Table Key What it stores
schemas_cache (db_profile, database) List of schema names visible in the database
column_comments_cache (db_profile, database, schema, table) Column names, types, and comments for one table
catalog_entities (db_profile, database, schema, table) Full-text search index entries populated by /sync

A fourth pair of tables caches database and catalog lists (for backends that distinguish the two):

Table Key
databases_cache (db_profile,)
catalogs_cache (db_profile,)

The scope key always includes db_profile so two profiles pointing at the same physical server never share or overwrite each other's rows.

Cache lifecycle

Populate

A cache miss triggers a live query to the backend, then writes the result back into the appropriate cache table before returning.

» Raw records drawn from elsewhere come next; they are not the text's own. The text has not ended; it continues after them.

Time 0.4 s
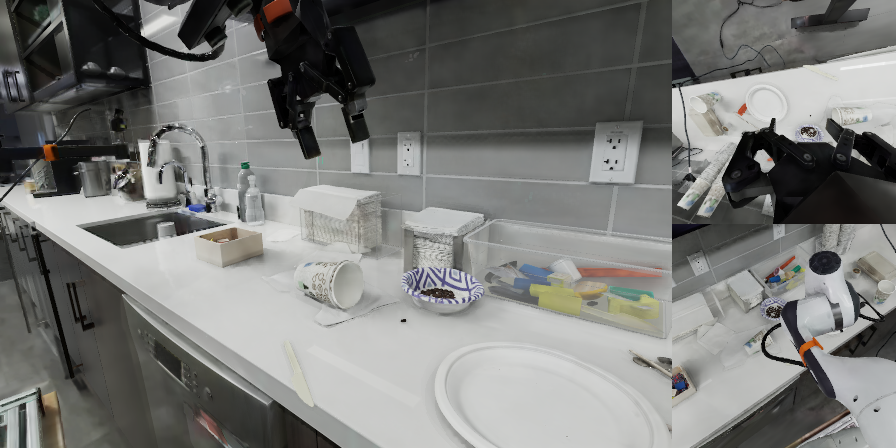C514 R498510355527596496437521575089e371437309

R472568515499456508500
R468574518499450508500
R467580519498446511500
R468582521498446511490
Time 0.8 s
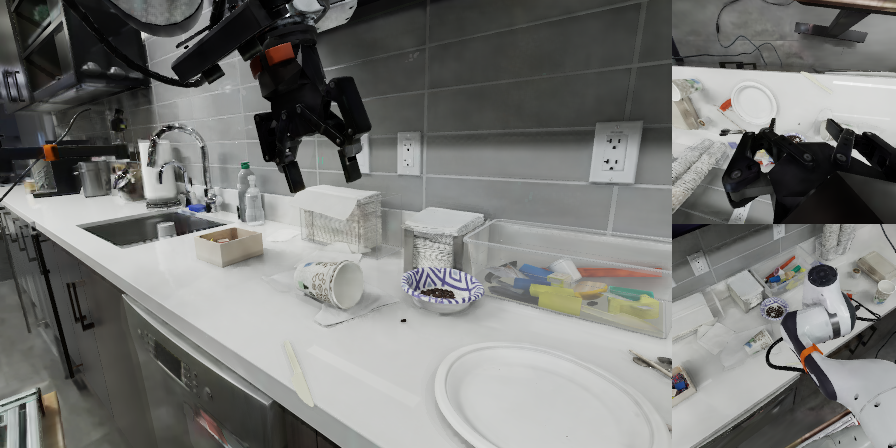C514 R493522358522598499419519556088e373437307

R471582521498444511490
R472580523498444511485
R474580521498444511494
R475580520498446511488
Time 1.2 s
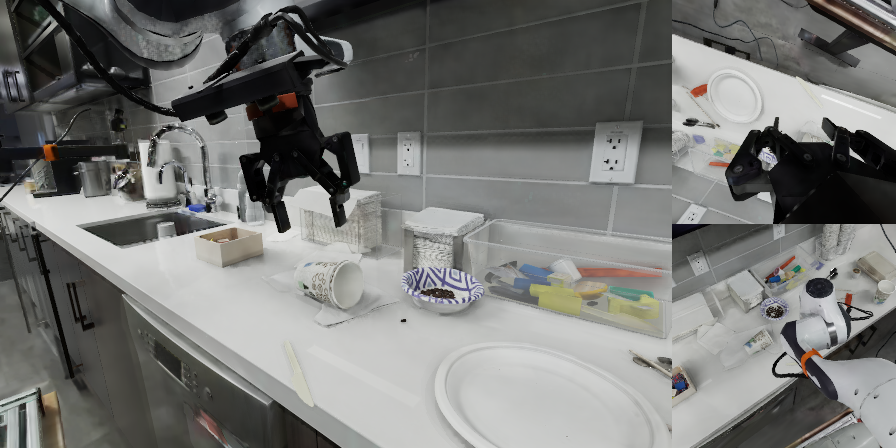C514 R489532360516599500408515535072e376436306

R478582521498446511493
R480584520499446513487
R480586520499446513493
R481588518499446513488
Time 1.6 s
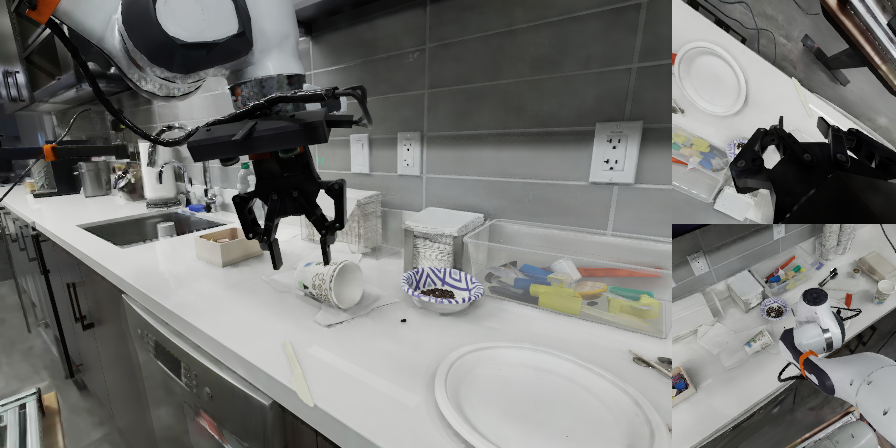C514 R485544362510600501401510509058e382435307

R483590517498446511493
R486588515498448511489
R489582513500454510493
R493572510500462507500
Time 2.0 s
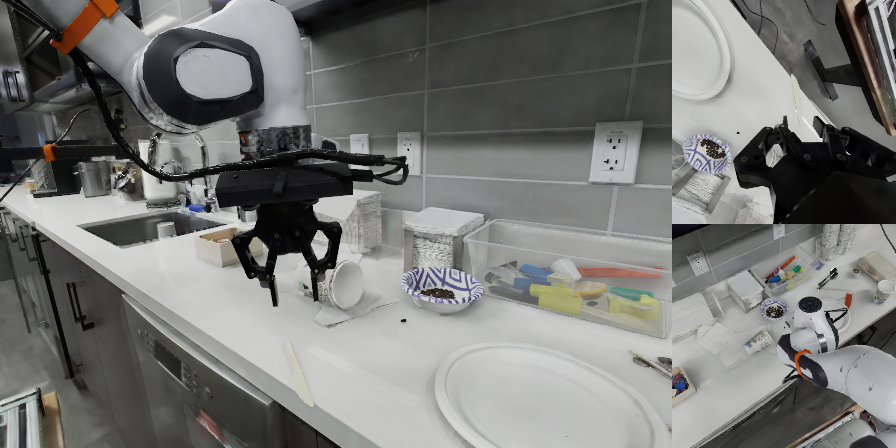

The first time you expand a schema in the sidebar, AMX fetches the table list live and caches it; the next expand is instant.

sync_profile_skeleton (triggered by "Sync now" / "Sync all" / /db cache-refresh) does a proactive full walk of the profile and warms all three tables in one pass.

Serve

Cache rows are served directly with no TTL check on the hot path — a present row is returned immediately. Staleness is surfaced through the freshness pill in the top bar and the Profile freshness section on the Catalog cache page, but it does not block reads.

Invalidate

Rows are invalidated (deleted or overwritten) in four situations:

  1. COMMENT write — when /annotate, /sync, or the Pending review apply a comment change, the affected column_comments_cache row is invalidated so the next read fetches the fresh value.
  2. Manual clear — the per-row Clear button or cache-clear CLI wipes the selected (profile, database) slice. The rows are deleted; the next sidebar expand repopulates lazily.
  3. Syncsync_profile_skeleton overwrites every row for the profile unconditionally, so it both invalidates and re-populates in one step.
  4. Scope refreshPOST /api/catalog/refresh (the Sync scope dialog) invalidates and re-populates the subset you picked.

Scheduled refreshes

A scheduled_runs row with kind='cache_refresh' fires cache_refresh_executor at the scheduled time instead of the LLM analysis path.

One-shot vs recurring

  • One-shotcron_expr is NULL; the schedule fires once and moves to completed.
  • Recurringcron_expr holds a standard 5-field cron expression (e.g. 0 */6 * * * for every 6 hours). After every fire — success or failure — arm_next_fire() computes the next occurrence via croniter and resets the row to status='pending' with a fresh fire_at_utc. The schedule never terminates on its own.

Re-arm behavior

_try_rearm_recurring() is called in both the success and failure paths of the worker, before the terminal status is written. This means a transient connection error does not stop future refreshes; the schedule simply re-arms and tries again at the next cron tick.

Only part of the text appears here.